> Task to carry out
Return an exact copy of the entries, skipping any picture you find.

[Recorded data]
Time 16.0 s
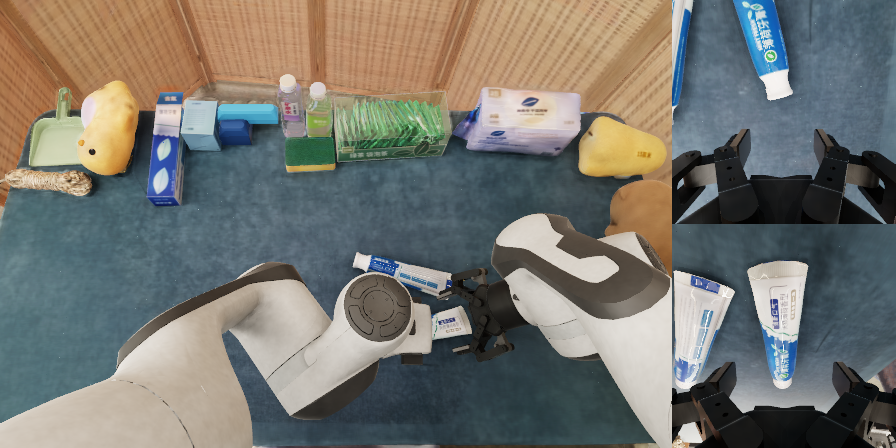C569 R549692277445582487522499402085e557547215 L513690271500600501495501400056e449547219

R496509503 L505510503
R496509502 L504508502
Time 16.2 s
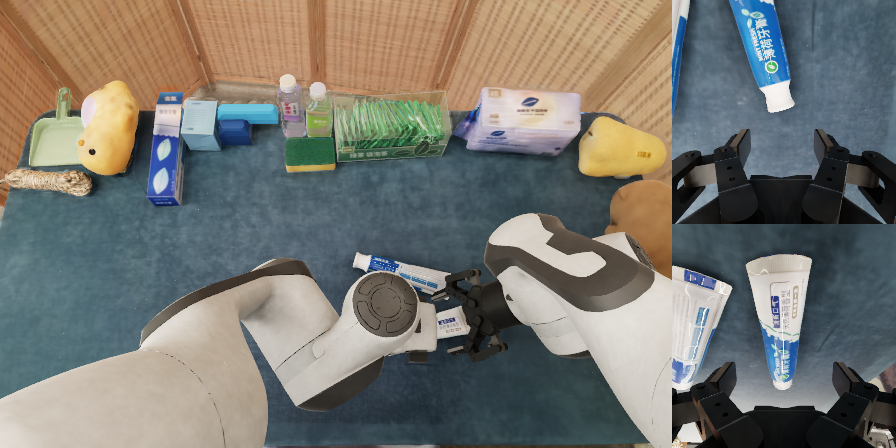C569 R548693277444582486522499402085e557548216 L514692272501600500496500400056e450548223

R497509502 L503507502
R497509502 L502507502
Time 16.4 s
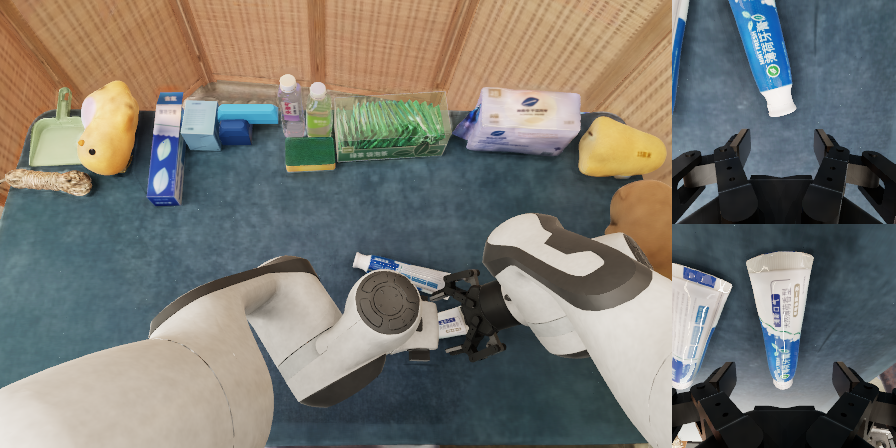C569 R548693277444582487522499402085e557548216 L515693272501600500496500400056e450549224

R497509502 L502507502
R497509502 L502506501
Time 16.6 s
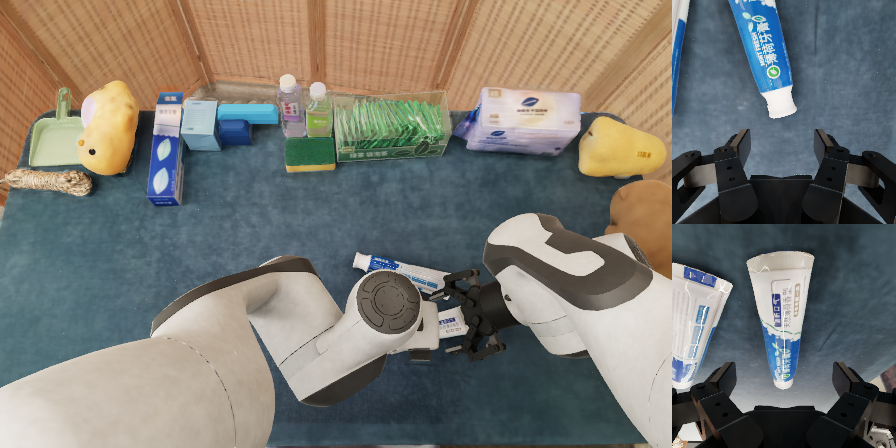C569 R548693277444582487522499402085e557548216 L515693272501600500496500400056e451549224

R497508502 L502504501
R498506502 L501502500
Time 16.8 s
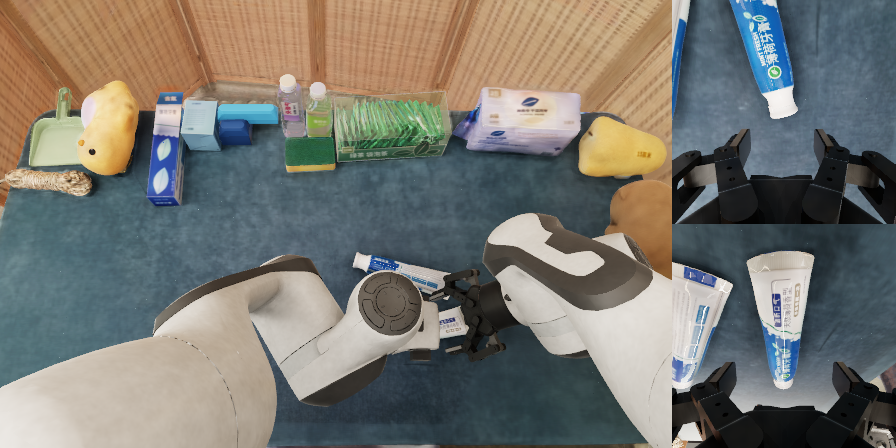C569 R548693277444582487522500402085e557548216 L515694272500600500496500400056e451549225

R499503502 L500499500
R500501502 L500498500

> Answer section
Time 16.0 s
C569 R549692277445582487522499402085e557547215 L513690271500600501495501400056e449547219

R496509503 L505510503
R496509502 L504508502
Time 16.2 s
C569 R548693277444582486522499402085e557548216 L514692272501600500496500400056e450548223

R497509502 L503507502
R497509502 L502507502
Time 16.4 s
C569 R548693277444582487522499402085e557548216 L515693272501600500496500400056e450549224

R497509502 L502507502
R497509502 L502506501
Time 16.6 s
C569 R548693277444582487522499402085e557548216 L515693272501600500496500400056e451549224

R497508502 L502504501
R498506502 L501502500
Time 16.8 s
C569 R548693277444582487522500402085e557548216 L515694272500600500496500400056e451549225

R499503502 L500499500
R500501502 L500498500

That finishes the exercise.